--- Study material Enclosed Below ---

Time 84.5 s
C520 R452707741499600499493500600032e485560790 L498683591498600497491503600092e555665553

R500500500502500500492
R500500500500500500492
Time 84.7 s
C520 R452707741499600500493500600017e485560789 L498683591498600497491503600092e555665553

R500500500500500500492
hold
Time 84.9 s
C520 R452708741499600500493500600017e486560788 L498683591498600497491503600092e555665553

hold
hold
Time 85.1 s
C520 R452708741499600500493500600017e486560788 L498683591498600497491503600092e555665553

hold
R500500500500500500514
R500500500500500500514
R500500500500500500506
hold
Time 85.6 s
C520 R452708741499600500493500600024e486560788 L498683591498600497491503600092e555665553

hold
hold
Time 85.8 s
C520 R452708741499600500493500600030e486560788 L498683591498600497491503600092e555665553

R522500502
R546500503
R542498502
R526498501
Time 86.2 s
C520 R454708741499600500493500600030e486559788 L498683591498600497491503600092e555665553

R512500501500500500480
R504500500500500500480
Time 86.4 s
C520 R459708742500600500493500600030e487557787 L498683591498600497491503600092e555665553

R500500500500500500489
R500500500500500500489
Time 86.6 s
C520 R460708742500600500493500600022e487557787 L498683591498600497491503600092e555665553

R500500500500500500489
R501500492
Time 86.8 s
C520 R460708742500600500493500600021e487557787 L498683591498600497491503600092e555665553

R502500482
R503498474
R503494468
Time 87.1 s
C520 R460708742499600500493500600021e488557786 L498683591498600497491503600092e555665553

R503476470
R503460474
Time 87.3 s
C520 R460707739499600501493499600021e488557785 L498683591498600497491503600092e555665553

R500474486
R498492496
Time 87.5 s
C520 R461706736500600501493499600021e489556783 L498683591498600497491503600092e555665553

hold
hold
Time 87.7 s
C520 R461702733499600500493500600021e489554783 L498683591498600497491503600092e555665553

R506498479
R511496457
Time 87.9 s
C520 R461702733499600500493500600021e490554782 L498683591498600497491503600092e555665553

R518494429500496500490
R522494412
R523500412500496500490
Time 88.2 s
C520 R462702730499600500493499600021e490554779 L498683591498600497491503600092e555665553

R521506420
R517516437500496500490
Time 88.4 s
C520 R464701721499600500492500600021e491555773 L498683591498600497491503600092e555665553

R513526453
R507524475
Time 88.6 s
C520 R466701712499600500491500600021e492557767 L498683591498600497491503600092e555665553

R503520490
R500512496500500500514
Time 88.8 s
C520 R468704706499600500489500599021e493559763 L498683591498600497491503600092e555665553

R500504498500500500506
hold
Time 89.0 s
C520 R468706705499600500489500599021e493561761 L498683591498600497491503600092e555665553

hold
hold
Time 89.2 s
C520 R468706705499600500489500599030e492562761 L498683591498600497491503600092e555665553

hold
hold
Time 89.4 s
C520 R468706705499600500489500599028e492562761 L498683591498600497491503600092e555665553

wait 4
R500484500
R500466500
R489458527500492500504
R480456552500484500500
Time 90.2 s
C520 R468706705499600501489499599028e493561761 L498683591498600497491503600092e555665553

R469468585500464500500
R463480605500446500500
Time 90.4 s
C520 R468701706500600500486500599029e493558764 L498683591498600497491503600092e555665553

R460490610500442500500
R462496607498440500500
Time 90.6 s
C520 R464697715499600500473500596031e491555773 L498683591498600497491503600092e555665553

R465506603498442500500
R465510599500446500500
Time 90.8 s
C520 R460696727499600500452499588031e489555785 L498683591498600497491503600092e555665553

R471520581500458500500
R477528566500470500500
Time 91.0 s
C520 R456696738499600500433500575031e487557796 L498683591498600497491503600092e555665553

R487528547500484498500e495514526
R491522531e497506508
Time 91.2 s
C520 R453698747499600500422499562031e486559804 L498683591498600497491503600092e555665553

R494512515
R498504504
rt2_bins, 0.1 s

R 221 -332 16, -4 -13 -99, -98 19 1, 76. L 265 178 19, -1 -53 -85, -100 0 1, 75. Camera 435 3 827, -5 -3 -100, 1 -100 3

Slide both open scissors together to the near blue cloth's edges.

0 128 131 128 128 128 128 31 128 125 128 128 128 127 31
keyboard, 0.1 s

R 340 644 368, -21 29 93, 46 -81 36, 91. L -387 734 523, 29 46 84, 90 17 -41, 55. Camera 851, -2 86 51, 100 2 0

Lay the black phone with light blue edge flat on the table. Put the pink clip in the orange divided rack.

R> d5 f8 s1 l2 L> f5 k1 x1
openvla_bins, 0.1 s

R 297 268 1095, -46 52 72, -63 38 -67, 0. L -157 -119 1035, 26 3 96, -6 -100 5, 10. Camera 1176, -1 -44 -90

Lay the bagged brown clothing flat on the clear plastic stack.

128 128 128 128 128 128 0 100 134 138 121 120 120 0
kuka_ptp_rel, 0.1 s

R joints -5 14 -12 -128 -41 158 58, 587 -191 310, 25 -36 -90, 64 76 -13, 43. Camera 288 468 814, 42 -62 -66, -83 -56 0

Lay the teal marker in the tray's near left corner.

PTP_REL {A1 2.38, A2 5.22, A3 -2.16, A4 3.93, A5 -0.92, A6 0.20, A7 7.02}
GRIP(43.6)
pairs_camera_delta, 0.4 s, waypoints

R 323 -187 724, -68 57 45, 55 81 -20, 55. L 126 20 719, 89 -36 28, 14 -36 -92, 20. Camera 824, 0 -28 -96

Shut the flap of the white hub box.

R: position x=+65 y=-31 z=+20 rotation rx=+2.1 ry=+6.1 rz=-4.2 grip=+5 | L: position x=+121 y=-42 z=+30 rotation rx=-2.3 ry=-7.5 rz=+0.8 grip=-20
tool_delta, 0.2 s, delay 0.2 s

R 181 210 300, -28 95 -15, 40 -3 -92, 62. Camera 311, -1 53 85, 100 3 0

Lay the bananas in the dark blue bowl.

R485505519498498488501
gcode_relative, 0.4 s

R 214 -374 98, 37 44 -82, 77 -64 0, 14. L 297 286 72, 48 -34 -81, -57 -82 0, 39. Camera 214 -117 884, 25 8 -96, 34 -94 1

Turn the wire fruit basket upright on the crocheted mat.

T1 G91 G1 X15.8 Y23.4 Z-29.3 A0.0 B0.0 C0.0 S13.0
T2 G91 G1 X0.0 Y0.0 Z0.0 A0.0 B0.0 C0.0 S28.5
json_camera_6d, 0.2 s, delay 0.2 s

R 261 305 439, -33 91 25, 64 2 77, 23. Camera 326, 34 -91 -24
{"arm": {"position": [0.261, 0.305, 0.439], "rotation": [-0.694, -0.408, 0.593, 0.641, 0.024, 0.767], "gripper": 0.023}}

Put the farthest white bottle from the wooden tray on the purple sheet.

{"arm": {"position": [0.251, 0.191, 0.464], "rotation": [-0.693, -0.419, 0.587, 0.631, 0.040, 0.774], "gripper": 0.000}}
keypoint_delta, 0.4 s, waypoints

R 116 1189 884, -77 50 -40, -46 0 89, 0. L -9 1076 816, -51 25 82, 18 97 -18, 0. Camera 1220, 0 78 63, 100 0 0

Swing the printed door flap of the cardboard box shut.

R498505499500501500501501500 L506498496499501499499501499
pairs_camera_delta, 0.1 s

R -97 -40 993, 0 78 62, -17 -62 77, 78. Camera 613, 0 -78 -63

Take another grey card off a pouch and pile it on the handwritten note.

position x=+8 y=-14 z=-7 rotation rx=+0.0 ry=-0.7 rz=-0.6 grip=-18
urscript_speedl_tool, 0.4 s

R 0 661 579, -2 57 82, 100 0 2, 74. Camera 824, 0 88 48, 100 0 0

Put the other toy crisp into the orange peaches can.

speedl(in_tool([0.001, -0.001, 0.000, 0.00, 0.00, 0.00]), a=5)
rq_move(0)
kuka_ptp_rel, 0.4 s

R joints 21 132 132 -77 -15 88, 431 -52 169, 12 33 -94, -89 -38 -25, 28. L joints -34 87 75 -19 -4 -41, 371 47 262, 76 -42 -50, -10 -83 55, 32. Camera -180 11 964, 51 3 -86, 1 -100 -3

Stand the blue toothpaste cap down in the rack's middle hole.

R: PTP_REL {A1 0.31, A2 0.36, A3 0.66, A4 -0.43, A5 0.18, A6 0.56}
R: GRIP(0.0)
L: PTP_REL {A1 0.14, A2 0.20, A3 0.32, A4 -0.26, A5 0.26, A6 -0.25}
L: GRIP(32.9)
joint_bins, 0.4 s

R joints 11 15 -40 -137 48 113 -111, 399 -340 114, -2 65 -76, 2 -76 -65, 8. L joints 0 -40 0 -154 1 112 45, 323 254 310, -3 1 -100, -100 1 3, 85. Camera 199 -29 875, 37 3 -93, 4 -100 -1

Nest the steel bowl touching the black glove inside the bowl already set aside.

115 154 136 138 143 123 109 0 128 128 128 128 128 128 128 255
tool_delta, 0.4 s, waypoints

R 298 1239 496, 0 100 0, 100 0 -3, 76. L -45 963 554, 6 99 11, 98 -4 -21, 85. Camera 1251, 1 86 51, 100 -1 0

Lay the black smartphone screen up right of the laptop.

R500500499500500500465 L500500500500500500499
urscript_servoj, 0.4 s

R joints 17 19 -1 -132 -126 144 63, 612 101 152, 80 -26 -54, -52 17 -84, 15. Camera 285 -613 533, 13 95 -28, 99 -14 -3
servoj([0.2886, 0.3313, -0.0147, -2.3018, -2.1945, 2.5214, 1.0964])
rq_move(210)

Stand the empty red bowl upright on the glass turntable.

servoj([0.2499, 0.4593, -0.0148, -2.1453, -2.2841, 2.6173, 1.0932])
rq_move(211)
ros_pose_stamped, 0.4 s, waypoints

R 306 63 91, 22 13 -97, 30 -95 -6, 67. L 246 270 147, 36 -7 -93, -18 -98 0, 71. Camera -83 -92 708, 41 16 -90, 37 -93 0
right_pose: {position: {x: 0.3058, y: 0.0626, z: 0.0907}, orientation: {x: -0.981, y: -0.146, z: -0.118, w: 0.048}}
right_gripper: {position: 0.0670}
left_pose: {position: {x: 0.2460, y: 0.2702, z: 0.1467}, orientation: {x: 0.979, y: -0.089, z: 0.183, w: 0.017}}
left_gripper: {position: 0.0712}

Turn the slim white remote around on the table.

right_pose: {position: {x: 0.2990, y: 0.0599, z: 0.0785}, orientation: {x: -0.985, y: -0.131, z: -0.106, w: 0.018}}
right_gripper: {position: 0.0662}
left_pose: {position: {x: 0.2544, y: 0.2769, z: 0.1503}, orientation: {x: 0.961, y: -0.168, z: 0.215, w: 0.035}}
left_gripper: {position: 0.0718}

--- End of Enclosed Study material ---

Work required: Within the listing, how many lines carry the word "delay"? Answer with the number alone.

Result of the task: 2